Hemşire ışıklar söndükten sonra bile bu bölgede çalışabileceğimi söyledi, ben de onun söylediklerine tutundum ve senaryomu burada aceleyle yazdım.
Her zaman erken uyur ve erken kalkarım, 12: 00’den önce yatağa çekilirim. Ama sadece o gece için elimden geldiğince çok yazmak istemiştim. Çünkü ameliyattan sonra ellerimi veya vücudumu hareket ettirip ettiremeyeceğimi bilmiyordum ve ameliyatı yapmadan ne kadar ayırmaları gerektiğini bilmiyordum.
Sessiz koridorlarda bazen inşaat sesleri gibi gürültüler duyardım, bunlar ameliyatların gürültüsü müydü? Doktorlar bu geç saatte hâlâ çalışıyor muydu?
Neyse ki ameliyattan sonraki akşam vücudum ağrısa da elim ve parmaklarım hâlâ hareket edebiliyordu. Ben de yatağa uzandım ve çalışmaya devam ettim.
Açıyı ayarlamamı sağlayan elektrikli yatak gerçekten harika~ Bununla yataktan inmeden yazmaya devam edebiliyorum.
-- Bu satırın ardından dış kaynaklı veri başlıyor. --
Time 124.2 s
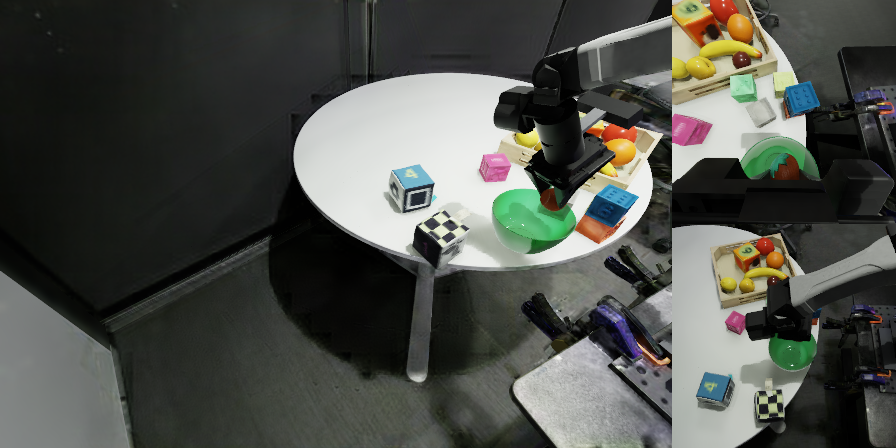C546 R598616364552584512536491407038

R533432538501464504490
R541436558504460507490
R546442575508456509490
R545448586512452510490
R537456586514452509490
Bir tane de kendime almak istedim ve taburcu olduktan sonra kataloğu araştırdım. Ama sonunda fikirden vazgeçtim… Satın alırsam uyku saatlerim uzar ve ben de tembel bir insan olurum.
Her neyse, tarayıcılık yapan çocukla, kız arasındaki aşk hikâyesini bu şekilde bitirdim. Bu, yayıncılık endüstrisi hakkında bir hikâye değil, gençlikle ilgili bir hikâye, bu yüzden Ao ve Hiyuki normal çocuklar.
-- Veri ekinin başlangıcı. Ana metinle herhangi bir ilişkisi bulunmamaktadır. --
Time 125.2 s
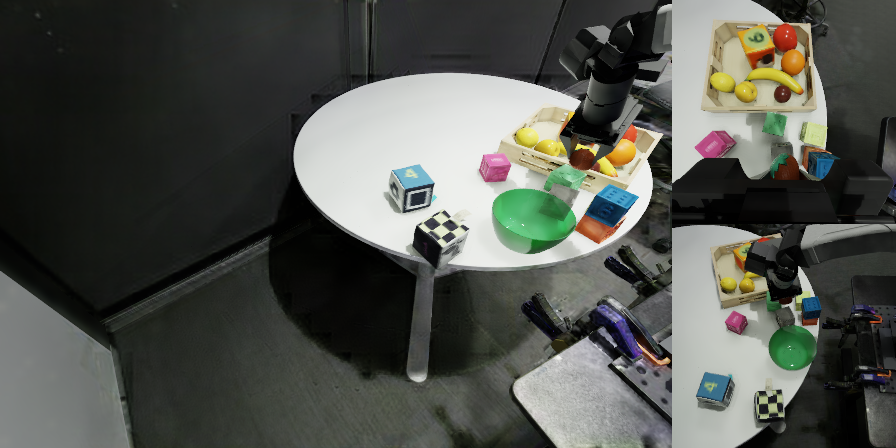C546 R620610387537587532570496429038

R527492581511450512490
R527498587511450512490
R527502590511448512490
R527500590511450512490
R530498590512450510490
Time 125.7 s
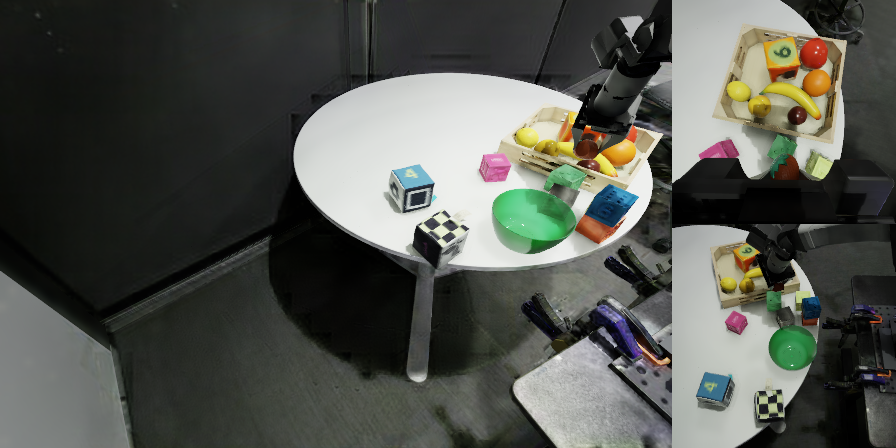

Ancak Hiyuki’nin yazma yeteneği yoktu ve görünüşü dışında sıradan bir kızdı. Yazısıyla kendini yeniden keşfetti, dünyasını genişletti ve yavaş yavaş değişti. Böyle bir hikâye yazmak istedim ve böylece hikâye bu şekilde gelişti. Hiyuki’ye önerilerde bulunan Ao için de aynıydı, okumaktan hoşlanıyordu ancak okumak hayatıyla eşdeğer değildi.
Mesleğimin doğası gereği okuma ve yazma hakkında çok düşündüm ancak deneyim kişiden kişiye değişiyordu, bu yüzden sorun yoktu.
Hiyuki kendini işine yansıtırken, diğerleri çalışmalarını Sakutarou gibi kendilerinden ayırırdı ve çoğu profesyonel yazarın onun gibi olduğunu hissediyorum.
Bana gelince, her iki şekilde de olabilir. Bununla birlikte, tamamen kendim hakkında yazmayan bir parça yazdığımda ve insanlar “Yazar kendi deneyimlerine göre mi konuşuyor?” diye sorduğunda kendimi rahatsız hissediyorum.
Her şey benim deneyimimle ilgili olsa, sahneler ve olaylar çok hızlı planlanırdı. Ao karakteri için de aynısı, her ne kadar deneyimlerimi içeriye el yazması tarayıcı olarak dahil etsem de, Ao’nun düşüncesi benimkine yüzde yüz eşdeğer değildi. Umarım Ao ve benim de farklı fikirlere sahip olduğumuzu herkes anlayabilir.
Çizimler, Eihi-sensei tarafından yapılmıştır. Sadece tek bir renk resim ile sınırsız bir hayal gücünü teşvik etti, gerçekten harika bir ressam. Mütevazı Cyan’ı seviyorum, beni gülümsetiyor.